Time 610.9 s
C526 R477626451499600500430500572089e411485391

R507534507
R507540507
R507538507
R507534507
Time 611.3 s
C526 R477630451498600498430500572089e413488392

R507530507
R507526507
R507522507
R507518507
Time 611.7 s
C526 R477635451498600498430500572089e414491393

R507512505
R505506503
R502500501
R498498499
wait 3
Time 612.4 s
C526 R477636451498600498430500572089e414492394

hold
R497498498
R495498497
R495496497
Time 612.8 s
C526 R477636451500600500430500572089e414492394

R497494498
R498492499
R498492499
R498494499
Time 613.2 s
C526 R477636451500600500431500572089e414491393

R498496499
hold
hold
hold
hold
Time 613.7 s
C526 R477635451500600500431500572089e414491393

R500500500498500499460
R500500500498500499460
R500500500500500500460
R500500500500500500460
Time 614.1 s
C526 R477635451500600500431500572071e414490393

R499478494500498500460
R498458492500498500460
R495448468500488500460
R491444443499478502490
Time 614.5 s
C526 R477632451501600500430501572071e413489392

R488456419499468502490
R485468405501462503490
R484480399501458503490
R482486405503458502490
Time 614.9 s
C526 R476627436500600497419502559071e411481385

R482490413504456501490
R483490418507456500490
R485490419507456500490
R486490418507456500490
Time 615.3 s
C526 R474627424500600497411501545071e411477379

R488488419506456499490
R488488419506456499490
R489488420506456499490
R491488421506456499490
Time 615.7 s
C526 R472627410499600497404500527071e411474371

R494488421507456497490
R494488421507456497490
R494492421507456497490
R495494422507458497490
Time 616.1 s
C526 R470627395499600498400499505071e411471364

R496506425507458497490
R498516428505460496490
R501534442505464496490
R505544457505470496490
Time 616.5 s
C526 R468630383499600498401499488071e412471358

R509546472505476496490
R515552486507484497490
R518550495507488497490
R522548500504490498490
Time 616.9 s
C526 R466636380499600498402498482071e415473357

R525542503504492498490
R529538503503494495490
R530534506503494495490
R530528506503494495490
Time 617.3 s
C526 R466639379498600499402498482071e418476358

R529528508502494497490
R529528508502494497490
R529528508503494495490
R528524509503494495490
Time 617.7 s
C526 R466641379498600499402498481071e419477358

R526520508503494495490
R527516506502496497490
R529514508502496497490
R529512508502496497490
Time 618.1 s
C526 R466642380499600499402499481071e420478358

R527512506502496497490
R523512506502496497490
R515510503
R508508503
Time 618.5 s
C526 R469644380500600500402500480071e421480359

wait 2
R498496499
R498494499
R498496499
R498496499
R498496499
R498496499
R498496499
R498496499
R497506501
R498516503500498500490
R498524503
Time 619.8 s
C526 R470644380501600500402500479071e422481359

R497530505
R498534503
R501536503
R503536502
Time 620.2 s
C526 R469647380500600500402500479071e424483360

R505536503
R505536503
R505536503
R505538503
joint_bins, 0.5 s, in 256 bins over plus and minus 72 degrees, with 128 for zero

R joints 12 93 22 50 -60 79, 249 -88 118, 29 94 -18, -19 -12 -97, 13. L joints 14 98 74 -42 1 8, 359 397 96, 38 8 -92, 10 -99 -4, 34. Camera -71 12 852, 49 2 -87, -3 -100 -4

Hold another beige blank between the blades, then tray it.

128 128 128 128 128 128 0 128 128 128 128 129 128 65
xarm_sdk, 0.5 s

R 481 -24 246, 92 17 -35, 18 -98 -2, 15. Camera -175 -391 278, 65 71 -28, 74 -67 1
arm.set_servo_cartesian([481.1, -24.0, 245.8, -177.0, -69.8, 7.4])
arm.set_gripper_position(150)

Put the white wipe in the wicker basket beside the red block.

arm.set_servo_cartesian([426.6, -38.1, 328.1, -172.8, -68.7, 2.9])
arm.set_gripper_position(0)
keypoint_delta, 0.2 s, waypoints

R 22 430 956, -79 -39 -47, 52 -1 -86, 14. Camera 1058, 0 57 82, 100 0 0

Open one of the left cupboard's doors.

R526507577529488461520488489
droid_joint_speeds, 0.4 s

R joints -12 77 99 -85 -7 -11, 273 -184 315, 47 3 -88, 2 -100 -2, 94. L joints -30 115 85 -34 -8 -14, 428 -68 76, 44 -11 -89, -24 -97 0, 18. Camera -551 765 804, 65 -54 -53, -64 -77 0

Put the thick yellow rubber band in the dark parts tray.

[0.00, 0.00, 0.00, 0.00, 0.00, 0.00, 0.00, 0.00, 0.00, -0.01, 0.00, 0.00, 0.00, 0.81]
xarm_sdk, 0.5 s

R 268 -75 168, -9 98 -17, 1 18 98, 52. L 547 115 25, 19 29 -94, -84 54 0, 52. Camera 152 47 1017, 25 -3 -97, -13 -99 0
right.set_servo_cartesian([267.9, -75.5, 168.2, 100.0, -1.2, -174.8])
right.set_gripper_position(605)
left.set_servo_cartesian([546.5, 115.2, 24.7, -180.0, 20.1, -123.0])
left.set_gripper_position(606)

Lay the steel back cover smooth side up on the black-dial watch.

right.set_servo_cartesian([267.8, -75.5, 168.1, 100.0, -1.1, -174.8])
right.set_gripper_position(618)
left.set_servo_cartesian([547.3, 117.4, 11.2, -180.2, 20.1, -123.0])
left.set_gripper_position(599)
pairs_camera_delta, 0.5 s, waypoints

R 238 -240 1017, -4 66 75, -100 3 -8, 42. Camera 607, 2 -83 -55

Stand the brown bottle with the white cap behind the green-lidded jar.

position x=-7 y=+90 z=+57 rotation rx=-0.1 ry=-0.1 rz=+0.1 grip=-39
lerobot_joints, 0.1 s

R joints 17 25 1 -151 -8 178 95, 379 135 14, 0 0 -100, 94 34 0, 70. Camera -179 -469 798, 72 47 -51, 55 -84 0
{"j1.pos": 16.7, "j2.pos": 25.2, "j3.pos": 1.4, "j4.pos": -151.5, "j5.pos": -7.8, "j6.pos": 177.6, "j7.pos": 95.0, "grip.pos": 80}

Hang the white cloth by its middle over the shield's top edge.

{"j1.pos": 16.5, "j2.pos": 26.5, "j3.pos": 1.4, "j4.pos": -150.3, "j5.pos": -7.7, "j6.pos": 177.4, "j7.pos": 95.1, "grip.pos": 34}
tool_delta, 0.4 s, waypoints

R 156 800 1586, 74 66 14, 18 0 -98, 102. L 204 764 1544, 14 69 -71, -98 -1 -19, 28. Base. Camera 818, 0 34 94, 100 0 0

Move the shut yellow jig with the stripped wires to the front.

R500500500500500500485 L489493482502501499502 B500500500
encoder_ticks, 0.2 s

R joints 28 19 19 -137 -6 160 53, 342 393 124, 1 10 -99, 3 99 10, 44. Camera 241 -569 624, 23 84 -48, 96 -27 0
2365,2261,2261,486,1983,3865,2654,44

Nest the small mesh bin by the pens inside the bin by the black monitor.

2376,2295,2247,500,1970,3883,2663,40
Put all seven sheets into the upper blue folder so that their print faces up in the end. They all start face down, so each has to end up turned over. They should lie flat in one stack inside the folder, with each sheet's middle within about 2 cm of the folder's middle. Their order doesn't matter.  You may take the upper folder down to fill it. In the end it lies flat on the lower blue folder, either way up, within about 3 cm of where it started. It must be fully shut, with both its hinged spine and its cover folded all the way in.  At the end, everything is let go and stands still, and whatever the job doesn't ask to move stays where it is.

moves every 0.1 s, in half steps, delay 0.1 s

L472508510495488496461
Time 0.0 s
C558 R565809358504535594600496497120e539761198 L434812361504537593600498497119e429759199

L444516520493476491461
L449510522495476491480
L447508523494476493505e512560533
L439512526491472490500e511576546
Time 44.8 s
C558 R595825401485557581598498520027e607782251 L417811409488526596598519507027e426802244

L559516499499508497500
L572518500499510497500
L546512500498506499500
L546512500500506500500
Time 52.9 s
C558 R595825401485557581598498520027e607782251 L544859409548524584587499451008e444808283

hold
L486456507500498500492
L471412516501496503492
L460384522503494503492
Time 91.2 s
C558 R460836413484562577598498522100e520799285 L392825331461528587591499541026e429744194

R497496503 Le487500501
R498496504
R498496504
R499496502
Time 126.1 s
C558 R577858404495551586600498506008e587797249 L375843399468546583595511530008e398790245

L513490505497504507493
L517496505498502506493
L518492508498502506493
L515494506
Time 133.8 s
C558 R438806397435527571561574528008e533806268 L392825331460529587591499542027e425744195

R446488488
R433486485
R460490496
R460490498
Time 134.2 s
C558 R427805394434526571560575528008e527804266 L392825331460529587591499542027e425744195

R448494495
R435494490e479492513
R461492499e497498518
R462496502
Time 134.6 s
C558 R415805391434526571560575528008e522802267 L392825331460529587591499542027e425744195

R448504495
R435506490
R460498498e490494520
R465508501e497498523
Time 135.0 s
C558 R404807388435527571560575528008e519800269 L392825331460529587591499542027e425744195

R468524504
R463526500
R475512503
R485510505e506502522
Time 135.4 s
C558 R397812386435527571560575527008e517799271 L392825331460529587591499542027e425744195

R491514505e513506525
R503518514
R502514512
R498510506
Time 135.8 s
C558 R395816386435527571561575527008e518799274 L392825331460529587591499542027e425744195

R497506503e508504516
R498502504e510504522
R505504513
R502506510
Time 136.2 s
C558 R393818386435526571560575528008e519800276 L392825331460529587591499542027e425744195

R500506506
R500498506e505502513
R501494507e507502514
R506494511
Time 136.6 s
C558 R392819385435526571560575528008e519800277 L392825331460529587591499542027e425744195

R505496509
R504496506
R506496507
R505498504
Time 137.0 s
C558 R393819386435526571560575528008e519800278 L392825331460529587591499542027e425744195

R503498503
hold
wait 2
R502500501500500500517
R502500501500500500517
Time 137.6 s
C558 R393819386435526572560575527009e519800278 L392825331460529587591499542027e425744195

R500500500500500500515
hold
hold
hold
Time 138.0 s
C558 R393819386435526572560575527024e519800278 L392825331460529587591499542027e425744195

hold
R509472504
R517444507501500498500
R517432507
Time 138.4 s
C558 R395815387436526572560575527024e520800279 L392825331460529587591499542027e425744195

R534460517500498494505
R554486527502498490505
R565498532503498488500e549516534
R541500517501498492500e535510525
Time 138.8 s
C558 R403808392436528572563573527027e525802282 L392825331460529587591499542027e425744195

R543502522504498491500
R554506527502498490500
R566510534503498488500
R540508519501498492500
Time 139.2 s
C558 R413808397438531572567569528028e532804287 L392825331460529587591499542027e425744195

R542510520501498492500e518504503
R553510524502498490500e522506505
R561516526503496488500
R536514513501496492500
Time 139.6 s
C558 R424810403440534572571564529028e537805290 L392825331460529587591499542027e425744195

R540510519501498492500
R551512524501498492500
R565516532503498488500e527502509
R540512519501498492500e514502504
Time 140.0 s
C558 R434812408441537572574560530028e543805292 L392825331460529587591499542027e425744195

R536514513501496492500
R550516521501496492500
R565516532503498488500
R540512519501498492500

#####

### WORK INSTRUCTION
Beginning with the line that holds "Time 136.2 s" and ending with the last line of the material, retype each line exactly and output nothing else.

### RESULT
Time 136.2 s
C558 R393818386435526571560575528008e519800276 L392825331460529587591499542027e425744195

R500506506
R500498506e505502513
R501494507e507502514
R506494511
Time 136.6 s
C558 R392819385435526571560575528008e519800277 L392825331460529587591499542027e425744195

R505496509
R504496506
R506496507
R505498504
Time 137.0 s
C558 R393819386435526571560575528008e519800278 L392825331460529587591499542027e425744195

R503498503
hold
wait 2
R502500501500500500517
R502500501500500500517
Time 137.6 s
C558 R393819386435526572560575527009e519800278 L392825331460529587591499542027e425744195

R500500500500500500515
hold
hold
hold
Time 138.0 s
C558 R393819386435526572560575527024e519800278 L392825331460529587591499542027e425744195

hold
R509472504
R517444507501500498500
R517432507
Time 138.4 s
C558 R395815387436526572560575527024e520800279 L392825331460529587591499542027e425744195

R534460517500498494505
R554486527502498490505
R565498532503498488500e549516534
R541500517501498492500e535510525
Time 138.8 s
C558 R403808392436528572563573527027e525802282 L392825331460529587591499542027e425744195

R543502522504498491500
R554506527502498490500
R566510534503498488500
R540508519501498492500
Time 139.2 s
C558 R413808397438531572567569528028e532804287 L392825331460529587591499542027e425744195

R542510520501498492500e518504503
R553510524502498490500e522506505
R561516526503496488500
R536514513501496492500
Time 139.6 s
C558 R424810403440534572571564529028e537805290 L392825331460529587591499542027e425744195

R540510519501498492500
R551512524501498492500
R565516532503498488500e527502509
R540512519501498492500e514502504
Time 140.0 s
C558 R434812408441537572574560530028e543805292 L392825331460529587591499542027e425744195

R536514513501496492500
R550516521501496492500
R565516532503498488500
R540512519501498492500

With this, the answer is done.